Written by Cynthia Kim and Jihoon Lee
SEOUL (Reuters) – South Korea’s central bank surprisingly cut interest rates on Thursday and signaled more to come, as economic growth faltered and policymakers took notice of trade risks from Donald Trump’s second presidency.
The Bank of Korea cut benchmark interest rates for the second meeting in a row to 3.00%, an outcome expected by only four of 38 economists polled by Reuters. The bank’s seven-member board of directors voted by five votes in favor of the reduction.
Governor Ri Chang-yong said three board members were open to further easing in the next three months as the return of former President Trump casts a cloud over the outlook for South Korea’s export-reliant economy.
“Export competition with major countries appears to be intensifying while we also noted upcoming uncertainties about the trade environment after Trump’s election victory,” Governor Rhee said at a press conference after the decision.

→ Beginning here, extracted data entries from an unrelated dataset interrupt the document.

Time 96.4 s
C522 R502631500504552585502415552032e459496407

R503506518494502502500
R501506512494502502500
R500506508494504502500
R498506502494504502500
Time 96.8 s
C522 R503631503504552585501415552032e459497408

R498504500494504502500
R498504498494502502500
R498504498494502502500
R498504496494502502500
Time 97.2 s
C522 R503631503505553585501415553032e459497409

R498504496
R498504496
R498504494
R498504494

Thursday’s rate cut was the first rate cut since early 2009 as policymakers sought to revive growth now that inflationary pressures appear to be under control.
Asia’s fourth-largest economy faces the risk of higher tariffs, while China, its largest trading partner, could potentially face tariffs of up to 60%.
South Korea posted a record trade surplus of $44.4 billion with the United States in 2023, larger than any of its other trading partners.
For the government of President Yoon Suk-yeol, Trump’s election also added urgency to protect key growth engines, including the domestic chip industry.
On Wednesday, the government announced plans to boost support for local chip manufacturers, to help an industry that may face unfavorable policies from the incoming Trump administration.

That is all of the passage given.